Johnson has taken a similarly granular approach as he unpacks what happened at Marco Simone. But he also scales the larger picture. While those on the outside have focused on the six American picks and a team that was clearly rusty after a month away from competitive golf, Johnson’s focus is much more macro.

“I’m not one to tell them what to do or how to play, obviously I’m not their coach, but I am trying to put these guys in a position to play their best golf,” Johnson said. “I looked at every aspect of the Ryder Cup before and the week of and tried to diagnose it and study it and figure it out, like what’s the most efficient way to tackle each and every item.

“The common denominator that I go back to, that I wish I could have changed, or not changed – I wish it would have dawned on me earlier – is just the pure commodity of time and understanding that it’s precious.”

Time management has been a talking point for U.S. Ryder Cup teams ever since the deflating loss in 2014 in Scotland created a task force that has since evolved into a formal committee. While much of that work helped the U.S. team win two of the last four matches, it’s not the splashy changes, like more captain’s picks or a more involved process to select a captain, that seem to make the biggest differences.

Sports will be sports and as Johnson explained, winning a Ryder Cup overseas is just “really, really hard.” But if he had a captain’s mulligan he would have found a way to streamline the time demands the event places on players and allow them to prepare the same way they would for any other event.

“If I could have put more value into time management, I could have put my guys in a better position to play golf at a better rate early on,” he said. “I’m not suggesting that would have changed the outcome, not at all. I can’t determine that, that’s sports, right? I’m just saying I think in my seat I didn’t see what needed to be seen until after the fact.”
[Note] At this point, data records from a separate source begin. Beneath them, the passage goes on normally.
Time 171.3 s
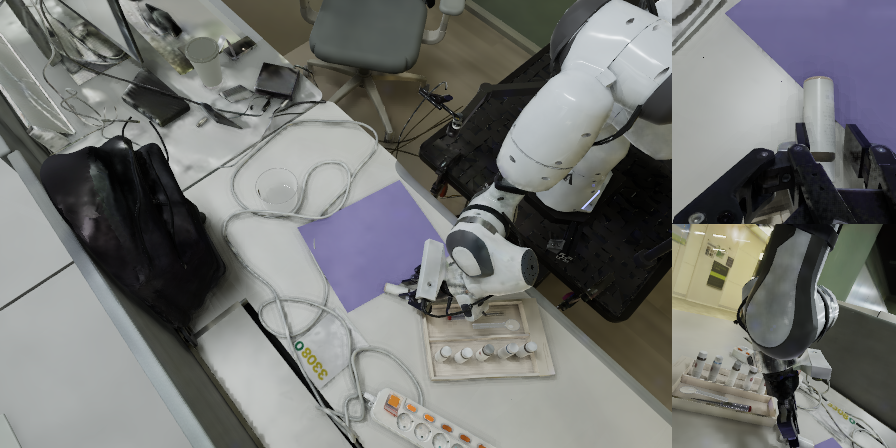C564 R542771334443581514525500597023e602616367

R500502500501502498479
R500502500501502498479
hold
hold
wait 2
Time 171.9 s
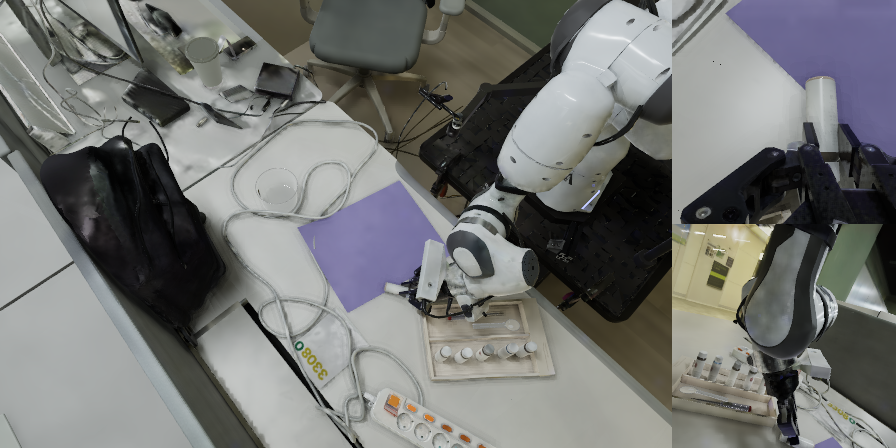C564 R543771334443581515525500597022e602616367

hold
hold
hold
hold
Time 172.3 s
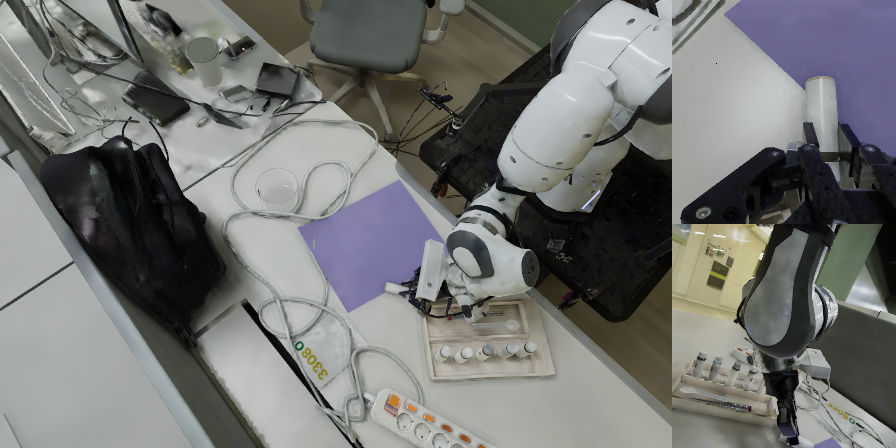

It’s that type of detailed nitpicking that Johnson has to look forward to, and based on player sentiment following the loss in Italy, he may get a second turn as captain in two years. But a second captaincy won’t quiet the voices in his head.

“Zach’s dealing with the ups and downs of that. If he’s the next three Ryder Cup captains and he wins all three of them, that will never go away that we lost in Rome. It’s tough,” Love explained. “Hopefully this fall or this winter we can sit down and talk about it because I haven’t really gotten to spend much time with him since.”

The irony isn’t lost on Johnson that his biggest regret of not managing his team’s time better during the matches is the same thing that fuels his second-guessing. All he has now is time and quiet moments filled with reflection.